Nucleoside triphosphate binding to DNA polymerase III holoenzyme of Escherichia coli. A direct photoaffinity labeling study.

The physical basis of ATP binding and activation of DNA polymerase III holoenzyme was studied by an ultraviolet irradiation cross-linking technique. ATP and dATP were photocrosslinked to the alpha, tau, gamma, and delta subunits of holoenzyme; photocrosslinking of dATP was competitively inhibited by ATP. No photocrosslinking was observed with GTP or CTP, nor did GTP, CTP, or UTP inhibit cross-linking of ATP. ADP and adenosine 5'-O-(3-thio)-triphosphate, both potent inhibitors of ATP activation of holoenzyme, inhibited cross-linking of ATP to tau, gamma, and delta subunits, but not to the alpha subunit, suggesting that one or more of these subunits are ATP (or dATP)-binding sites.

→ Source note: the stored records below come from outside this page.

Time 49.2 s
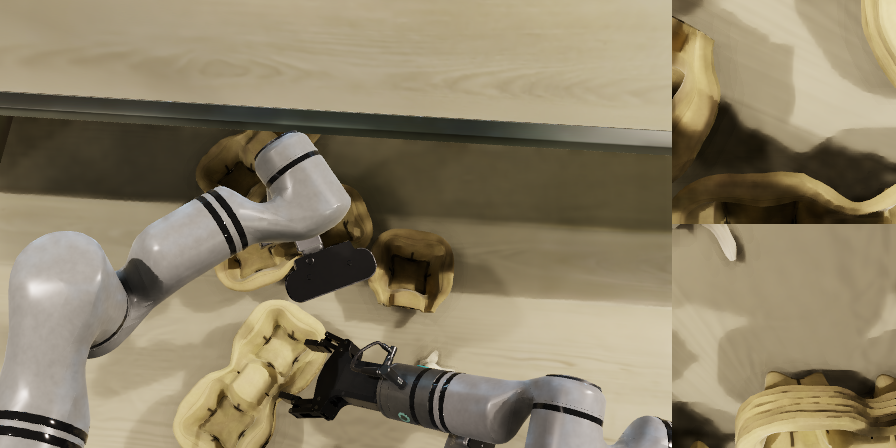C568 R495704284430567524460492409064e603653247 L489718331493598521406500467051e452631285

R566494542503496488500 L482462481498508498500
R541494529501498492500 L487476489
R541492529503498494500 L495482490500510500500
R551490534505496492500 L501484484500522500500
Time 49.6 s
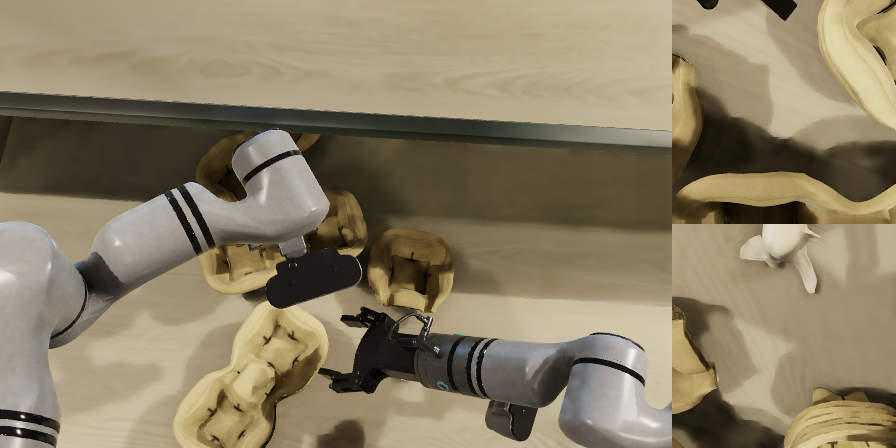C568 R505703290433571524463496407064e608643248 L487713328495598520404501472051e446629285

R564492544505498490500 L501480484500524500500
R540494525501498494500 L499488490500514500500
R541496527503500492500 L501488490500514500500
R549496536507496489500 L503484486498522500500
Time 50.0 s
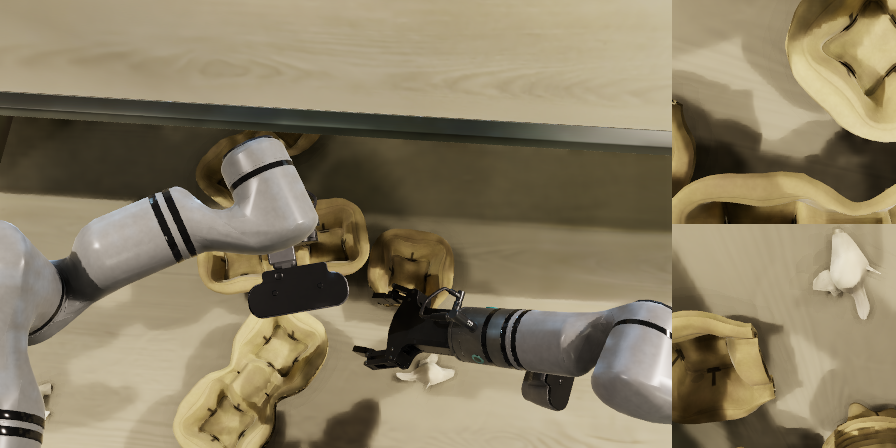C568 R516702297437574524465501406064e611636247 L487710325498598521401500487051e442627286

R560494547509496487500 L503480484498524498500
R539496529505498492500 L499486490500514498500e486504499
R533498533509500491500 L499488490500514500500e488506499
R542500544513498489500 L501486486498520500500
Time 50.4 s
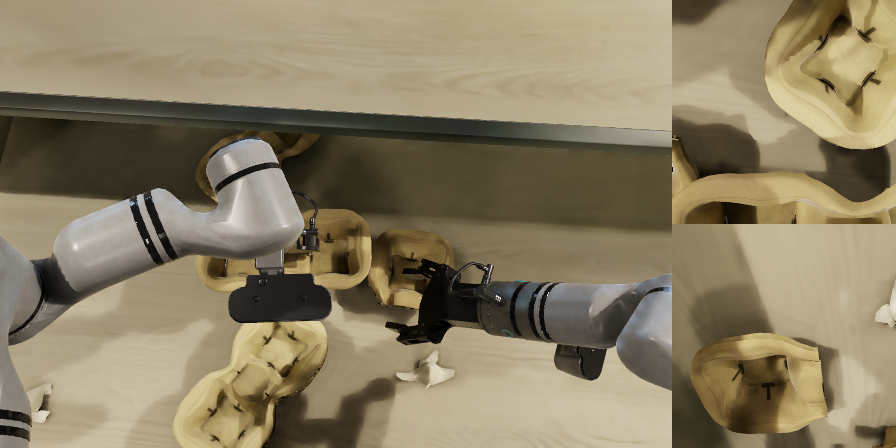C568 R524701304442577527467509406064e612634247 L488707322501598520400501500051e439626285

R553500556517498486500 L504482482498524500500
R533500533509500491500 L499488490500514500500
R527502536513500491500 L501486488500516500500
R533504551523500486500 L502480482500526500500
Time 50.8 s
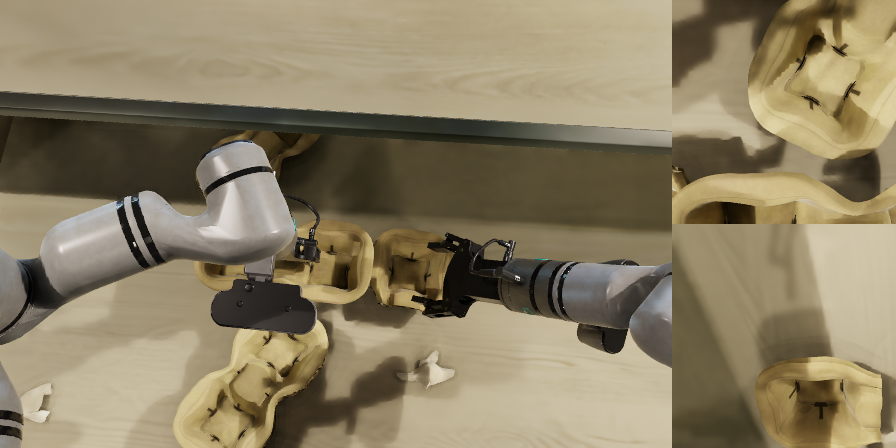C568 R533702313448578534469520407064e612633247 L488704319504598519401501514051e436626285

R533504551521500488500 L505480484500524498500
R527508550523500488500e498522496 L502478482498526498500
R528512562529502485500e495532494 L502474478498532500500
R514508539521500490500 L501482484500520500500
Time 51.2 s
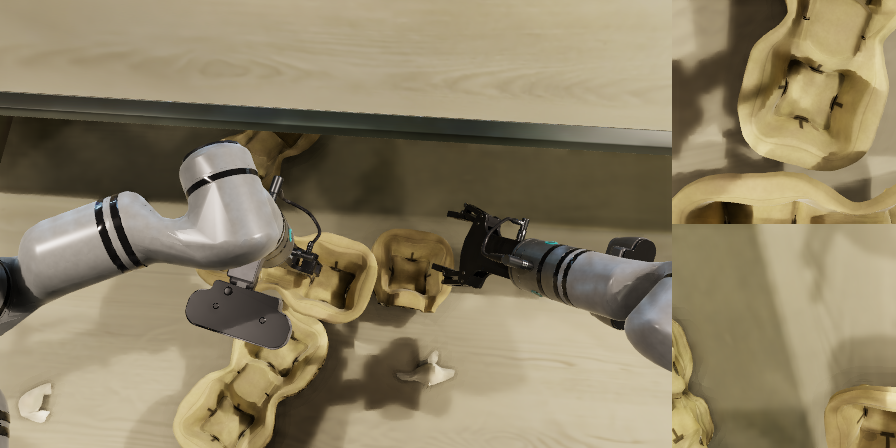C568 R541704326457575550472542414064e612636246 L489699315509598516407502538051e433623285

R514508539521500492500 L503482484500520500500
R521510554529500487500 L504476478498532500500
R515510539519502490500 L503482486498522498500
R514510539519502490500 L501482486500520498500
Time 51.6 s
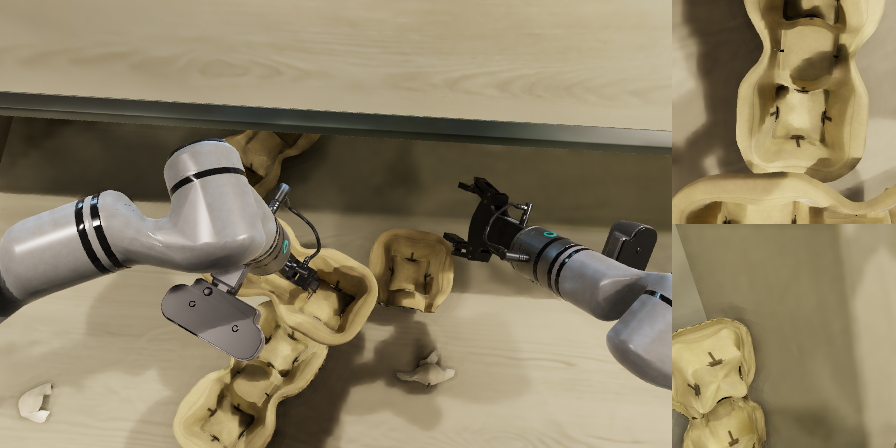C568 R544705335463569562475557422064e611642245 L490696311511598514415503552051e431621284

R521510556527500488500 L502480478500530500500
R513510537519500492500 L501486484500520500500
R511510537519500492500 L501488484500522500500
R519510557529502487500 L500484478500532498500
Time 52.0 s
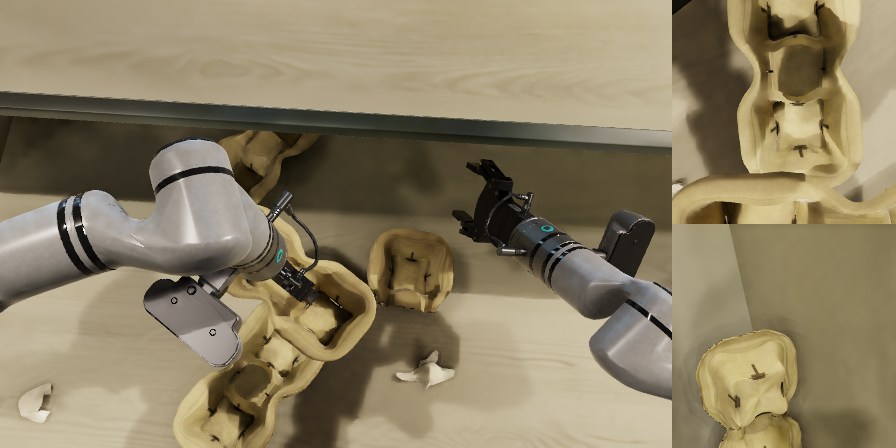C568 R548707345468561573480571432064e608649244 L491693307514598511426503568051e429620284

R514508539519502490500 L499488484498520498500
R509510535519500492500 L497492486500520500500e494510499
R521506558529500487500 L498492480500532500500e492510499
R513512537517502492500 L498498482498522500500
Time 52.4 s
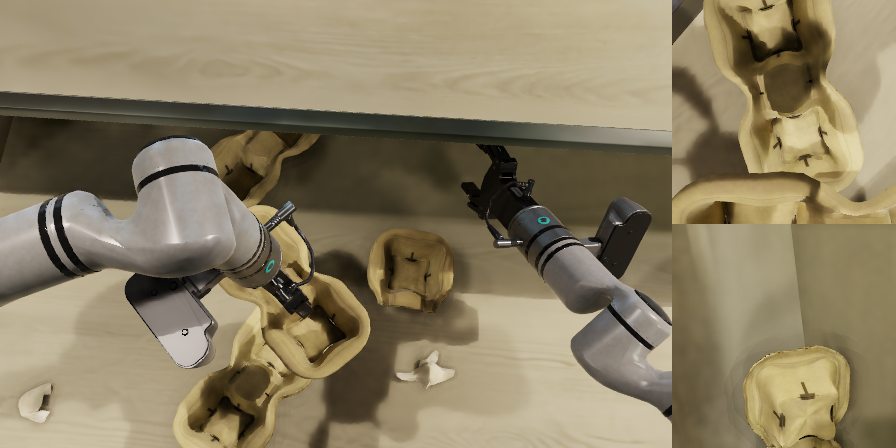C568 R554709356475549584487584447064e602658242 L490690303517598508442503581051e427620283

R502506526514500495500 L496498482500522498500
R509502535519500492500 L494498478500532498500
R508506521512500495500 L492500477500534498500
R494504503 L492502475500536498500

Photocrosslinking of dTTP to the ATP-activated holoenzyme was exclusively to the epsilon subunit, the dnaQ ( mutD ) gene product; dCTP and dGTP were not photocrosslinked to any subunit. Binding of dTTP was enhanced by ATP, but by no other nucleotide (or deoxynucleotide). This binding of dTTP to epsilon, a subunit likely responsible for regulation of proofreading by the holoenzyme, may function in the control of the fidelity of replication.